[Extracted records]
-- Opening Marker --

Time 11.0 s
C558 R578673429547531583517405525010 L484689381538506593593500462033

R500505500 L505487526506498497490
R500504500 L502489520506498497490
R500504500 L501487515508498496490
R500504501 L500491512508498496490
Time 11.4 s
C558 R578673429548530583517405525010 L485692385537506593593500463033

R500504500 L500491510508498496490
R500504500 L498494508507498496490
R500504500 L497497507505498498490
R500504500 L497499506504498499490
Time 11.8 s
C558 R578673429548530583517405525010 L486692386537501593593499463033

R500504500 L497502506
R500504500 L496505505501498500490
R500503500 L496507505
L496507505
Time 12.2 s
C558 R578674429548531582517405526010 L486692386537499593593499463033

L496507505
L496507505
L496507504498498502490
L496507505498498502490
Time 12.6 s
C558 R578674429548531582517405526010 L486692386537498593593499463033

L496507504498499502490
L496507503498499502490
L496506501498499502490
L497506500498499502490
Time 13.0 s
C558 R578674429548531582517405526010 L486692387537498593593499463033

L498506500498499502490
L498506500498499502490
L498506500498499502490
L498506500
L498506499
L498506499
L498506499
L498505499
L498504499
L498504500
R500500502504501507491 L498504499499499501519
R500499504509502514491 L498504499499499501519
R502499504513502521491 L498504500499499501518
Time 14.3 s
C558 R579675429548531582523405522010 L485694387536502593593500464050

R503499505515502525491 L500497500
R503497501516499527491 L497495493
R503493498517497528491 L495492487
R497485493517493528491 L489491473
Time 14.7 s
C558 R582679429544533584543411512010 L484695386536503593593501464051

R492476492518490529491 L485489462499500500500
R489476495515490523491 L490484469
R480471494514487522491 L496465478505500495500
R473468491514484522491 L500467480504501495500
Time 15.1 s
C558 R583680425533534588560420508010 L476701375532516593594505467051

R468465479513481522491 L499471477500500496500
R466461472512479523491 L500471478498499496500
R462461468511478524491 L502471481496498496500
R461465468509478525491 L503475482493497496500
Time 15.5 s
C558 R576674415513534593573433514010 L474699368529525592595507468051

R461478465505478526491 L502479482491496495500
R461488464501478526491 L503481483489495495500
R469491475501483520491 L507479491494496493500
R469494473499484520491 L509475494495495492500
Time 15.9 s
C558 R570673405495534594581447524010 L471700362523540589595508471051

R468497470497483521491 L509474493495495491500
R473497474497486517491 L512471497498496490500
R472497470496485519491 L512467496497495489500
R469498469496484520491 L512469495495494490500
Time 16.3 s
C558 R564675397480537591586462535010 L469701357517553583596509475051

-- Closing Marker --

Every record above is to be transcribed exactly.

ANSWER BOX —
Time 11.0 s
C558 R578673429547531583517405525010 L484689381538506593593500462033

R500505500 L505487526506498497490
R500504500 L502489520506498497490
R500504500 L501487515508498496490
R500504501 L500491512508498496490
Time 11.4 s
C558 R578673429548530583517405525010 L485692385537506593593500463033

R500504500 L500491510508498496490
R500504500 L498494508507498496490
R500504500 L497497507505498498490
R500504500 L497499506504498499490
Time 11.8 s
C558 R578673429548530583517405525010 L486692386537501593593499463033

R500504500 L497502506
R500504500 L496505505501498500490
R500503500 L496507505
L496507505
Time 12.2 s
C558 R578674429548531582517405526010 L486692386537499593593499463033

L496507505
L496507505
L496507504498498502490
L496507505498498502490
Time 12.6 s
C558 R578674429548531582517405526010 L486692386537498593593499463033

L496507504498499502490
L496507503498499502490
L496506501498499502490
L497506500498499502490
Time 13.0 s
C558 R578674429548531582517405526010 L486692387537498593593499463033

L498506500498499502490
L498506500498499502490
L498506500498499502490
L498506500
L498506499
L498506499
L498506499
L498505499
L498504499
L498504500
R500500502504501507491 L498504499499499501519
R500499504509502514491 L498504499499499501519
R502499504513502521491 L498504500499499501518
Time 14.3 s
C558 R579675429548531582523405522010 L485694387536502593593500464050

R503499505515502525491 L500497500
R503497501516499527491 L497495493
R503493498517497528491 L495492487
R497485493517493528491 L489491473
Time 14.7 s
C558 R582679429544533584543411512010 L484695386536503593593501464051

R492476492518490529491 L485489462499500500500
R489476495515490523491 L490484469
R480471494514487522491 L496465478505500495500
R473468491514484522491 L500467480504501495500
Time 15.1 s
C558 R583680425533534588560420508010 L476701375532516593594505467051

R468465479513481522491 L499471477500500496500
R466461472512479523491 L500471478498499496500
R462461468511478524491 L502471481496498496500
R461465468509478525491 L503475482493497496500
Time 15.5 s
C558 R576674415513534593573433514010 L474699368529525592595507468051

R461478465505478526491 L502479482491496495500
R461488464501478526491 L503481483489495495500
R469491475501483520491 L507479491494496493500
R469494473499484520491 L509475494495495492500
Time 15.9 s
C558 R570673405495534594581447524010 L471700362523540589595508471051

R468497470497483521491 L509474493495495491500
R473497474497486517491 L512471497498496490500
R472497470496485519491 L512467496497495489500
R469498469496484520491 L512469495495494490500
Time 16.3 s
C558 R564675397480537591586462535010 L469701357517553583596509475051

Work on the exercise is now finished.